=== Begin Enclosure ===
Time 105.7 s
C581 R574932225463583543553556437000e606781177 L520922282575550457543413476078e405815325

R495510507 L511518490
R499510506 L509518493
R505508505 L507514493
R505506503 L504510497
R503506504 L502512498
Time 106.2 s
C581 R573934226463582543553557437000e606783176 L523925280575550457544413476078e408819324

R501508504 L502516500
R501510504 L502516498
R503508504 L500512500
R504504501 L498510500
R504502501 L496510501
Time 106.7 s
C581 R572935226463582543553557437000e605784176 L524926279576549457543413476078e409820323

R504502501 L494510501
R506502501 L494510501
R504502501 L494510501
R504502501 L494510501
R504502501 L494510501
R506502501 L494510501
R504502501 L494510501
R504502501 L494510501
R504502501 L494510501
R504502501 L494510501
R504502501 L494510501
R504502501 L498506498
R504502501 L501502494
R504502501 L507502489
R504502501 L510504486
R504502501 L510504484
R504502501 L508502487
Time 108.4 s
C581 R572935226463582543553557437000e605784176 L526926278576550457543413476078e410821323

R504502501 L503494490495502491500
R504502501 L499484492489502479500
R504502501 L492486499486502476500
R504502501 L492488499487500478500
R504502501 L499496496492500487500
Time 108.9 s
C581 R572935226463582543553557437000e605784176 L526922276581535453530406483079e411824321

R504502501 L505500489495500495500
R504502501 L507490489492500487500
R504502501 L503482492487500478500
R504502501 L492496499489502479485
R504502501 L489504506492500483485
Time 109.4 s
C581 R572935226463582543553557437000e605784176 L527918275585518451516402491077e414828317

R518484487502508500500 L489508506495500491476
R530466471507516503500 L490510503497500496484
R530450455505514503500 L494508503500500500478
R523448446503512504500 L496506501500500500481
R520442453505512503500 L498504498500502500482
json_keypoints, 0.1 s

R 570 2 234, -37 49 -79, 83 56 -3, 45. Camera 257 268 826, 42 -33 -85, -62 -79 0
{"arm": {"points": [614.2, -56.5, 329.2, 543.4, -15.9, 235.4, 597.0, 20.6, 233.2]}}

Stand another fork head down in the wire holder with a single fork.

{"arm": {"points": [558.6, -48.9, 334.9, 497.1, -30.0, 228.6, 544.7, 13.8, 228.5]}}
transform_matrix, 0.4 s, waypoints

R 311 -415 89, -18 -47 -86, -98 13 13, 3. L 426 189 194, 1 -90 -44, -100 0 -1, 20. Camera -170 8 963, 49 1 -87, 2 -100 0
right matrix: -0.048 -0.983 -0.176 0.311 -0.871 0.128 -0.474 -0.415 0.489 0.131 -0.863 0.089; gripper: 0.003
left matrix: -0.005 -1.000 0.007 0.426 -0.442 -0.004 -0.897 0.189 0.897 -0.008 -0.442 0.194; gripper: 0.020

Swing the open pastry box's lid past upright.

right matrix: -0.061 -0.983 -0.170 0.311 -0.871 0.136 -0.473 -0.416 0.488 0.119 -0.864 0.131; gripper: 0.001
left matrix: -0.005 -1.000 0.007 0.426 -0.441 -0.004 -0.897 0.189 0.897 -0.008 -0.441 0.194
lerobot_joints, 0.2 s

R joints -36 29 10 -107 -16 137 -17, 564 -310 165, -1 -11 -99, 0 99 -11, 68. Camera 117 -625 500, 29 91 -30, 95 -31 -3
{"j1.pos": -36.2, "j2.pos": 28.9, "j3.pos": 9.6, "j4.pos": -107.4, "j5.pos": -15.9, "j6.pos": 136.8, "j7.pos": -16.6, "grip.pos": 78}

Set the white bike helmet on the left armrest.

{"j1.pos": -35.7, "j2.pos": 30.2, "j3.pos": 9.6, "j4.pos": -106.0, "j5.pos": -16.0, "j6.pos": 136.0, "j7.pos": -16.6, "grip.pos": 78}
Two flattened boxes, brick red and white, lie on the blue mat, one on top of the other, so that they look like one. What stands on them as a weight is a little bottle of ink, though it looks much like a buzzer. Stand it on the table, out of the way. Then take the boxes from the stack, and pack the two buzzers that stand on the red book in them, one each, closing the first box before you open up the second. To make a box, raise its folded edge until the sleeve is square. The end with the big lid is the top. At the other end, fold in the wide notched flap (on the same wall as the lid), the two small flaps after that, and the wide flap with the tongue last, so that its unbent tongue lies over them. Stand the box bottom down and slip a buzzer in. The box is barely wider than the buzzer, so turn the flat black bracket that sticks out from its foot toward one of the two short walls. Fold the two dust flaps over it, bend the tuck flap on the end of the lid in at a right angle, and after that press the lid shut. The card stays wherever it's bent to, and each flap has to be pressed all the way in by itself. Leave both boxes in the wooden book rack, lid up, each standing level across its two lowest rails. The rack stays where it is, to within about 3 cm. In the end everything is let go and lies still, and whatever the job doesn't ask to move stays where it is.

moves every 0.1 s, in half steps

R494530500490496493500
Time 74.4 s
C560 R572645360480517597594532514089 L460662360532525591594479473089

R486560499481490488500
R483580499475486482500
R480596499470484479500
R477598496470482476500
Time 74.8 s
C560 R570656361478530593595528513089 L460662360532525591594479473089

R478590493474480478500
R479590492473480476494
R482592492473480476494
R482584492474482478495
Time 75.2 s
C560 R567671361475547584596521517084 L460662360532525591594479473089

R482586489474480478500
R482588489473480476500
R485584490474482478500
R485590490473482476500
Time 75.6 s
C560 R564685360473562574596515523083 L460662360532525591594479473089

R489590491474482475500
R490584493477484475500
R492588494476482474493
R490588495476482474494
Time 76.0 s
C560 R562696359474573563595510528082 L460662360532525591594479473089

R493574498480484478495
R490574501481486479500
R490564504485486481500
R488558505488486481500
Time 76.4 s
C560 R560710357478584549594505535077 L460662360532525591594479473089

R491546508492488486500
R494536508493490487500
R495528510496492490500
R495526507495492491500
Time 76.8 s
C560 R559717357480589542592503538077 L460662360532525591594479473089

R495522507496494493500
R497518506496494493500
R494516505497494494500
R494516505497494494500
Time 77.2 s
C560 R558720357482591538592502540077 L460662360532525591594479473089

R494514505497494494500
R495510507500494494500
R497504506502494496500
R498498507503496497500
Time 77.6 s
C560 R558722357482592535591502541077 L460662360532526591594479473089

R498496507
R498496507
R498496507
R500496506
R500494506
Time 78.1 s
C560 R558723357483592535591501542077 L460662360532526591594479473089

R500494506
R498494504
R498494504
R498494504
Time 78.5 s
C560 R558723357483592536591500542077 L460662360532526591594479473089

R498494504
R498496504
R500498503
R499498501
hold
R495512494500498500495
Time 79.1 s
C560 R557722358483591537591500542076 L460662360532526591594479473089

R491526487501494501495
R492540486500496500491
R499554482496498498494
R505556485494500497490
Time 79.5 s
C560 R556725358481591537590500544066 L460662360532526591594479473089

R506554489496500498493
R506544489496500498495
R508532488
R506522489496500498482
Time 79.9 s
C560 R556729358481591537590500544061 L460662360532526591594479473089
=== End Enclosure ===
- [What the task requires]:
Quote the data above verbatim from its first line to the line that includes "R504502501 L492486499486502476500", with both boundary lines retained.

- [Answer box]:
Time 105.7 s
C581 R574932225463583543553556437000e606781177 L520922282575550457543413476078e405815325

R495510507 L511518490
R499510506 L509518493
R505508505 L507514493
R505506503 L504510497
R503506504 L502512498
Time 106.2 s
C581 R573934226463582543553557437000e606783176 L523925280575550457544413476078e408819324

R501508504 L502516500
R501510504 L502516498
R503508504 L500512500
R504504501 L498510500
R504502501 L496510501
Time 106.7 s
C581 R572935226463582543553557437000e605784176 L524926279576549457543413476078e409820323

R504502501 L494510501
R506502501 L494510501
R504502501 L494510501
R504502501 L494510501
R504502501 L494510501
R506502501 L494510501
R504502501 L494510501
R504502501 L494510501
R504502501 L494510501
R504502501 L494510501
R504502501 L494510501
R504502501 L498506498
R504502501 L501502494
R504502501 L507502489
R504502501 L510504486
R504502501 L510504484
R504502501 L508502487
Time 108.4 s
C581 R572935226463582543553557437000e605784176 L526926278576550457543413476078e410821323

R504502501 L503494490495502491500
R504502501 L499484492489502479500
R504502501 L492486499486502476500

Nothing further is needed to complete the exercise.